If you look closely at the C# method above, you'll see that I only return the
content
element, which is the full text response from the LLM.
To tie everything together, I built a simple web form uses all of the methods above and binds them to a single UI:
And the output of these prompts? Here is what OpenAI had to say about the event
data derived from my _track.qo
Notes:
Anomalous Data Points
- Voltage Drop: The voltage readings show a significant drop in the last few entries, particularly from 4.4648438 to 3.7558594.
This could indicate a potential issue with the power supply or battery.
- Temperature Variability: The temperature readings fluctuate significantly, with values ranging from 8.6875 to 26.25. The low
temperature of 8.6875 could be considered anomalous compared to the other readings.
Interesting Trends
- Journey Consistency: The journey ID 1733504386 appears multiple times with varying motion counts and temperatures, indicating a
consistent tracking of a specific journey.

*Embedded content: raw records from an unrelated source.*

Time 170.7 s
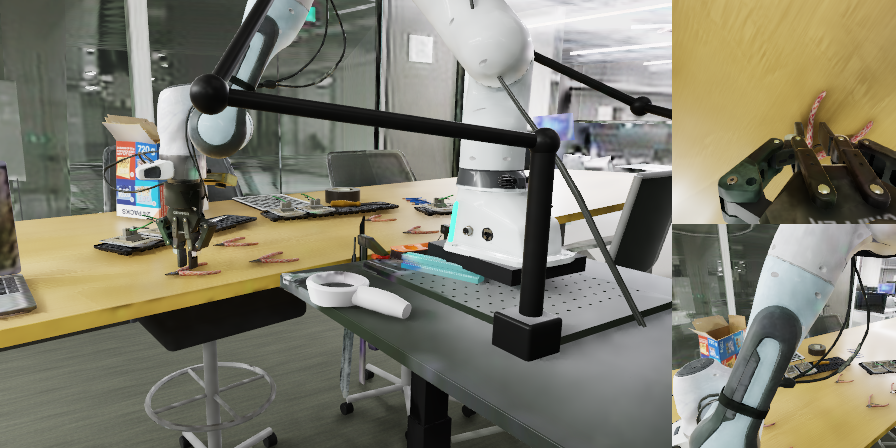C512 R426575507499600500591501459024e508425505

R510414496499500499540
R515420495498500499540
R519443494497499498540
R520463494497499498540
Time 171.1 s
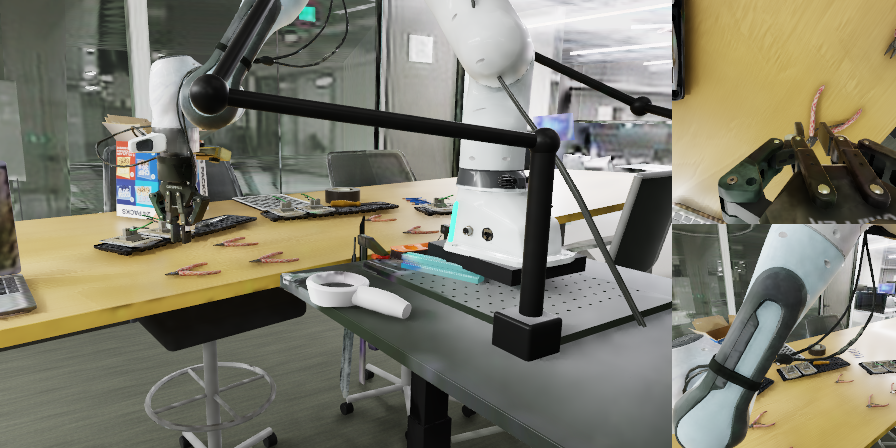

- USB Status: Several entries indicate a "usb" status, suggesting that the device was connected to a power source during these
readings, which may correlate with higher voltage and temperature readings.
Notable Events
- High Motion Count: The entry with a motion count of 14 during journey 1733509102 suggests a period of high activity, which may
be worth investigating further.
- Long Duration: The entry with a duration of 1723 seconds indicates a prolonged event, which could be significant for understanding
the context of the data.
Summary
It's almost too easy isn't it!?
While it's just a first step, I hope you've gotten a hint of what is possible by processing your product's data with an LLM. Check back throughout the year as we at Blues explore this more and help you unlock insights into your connected products.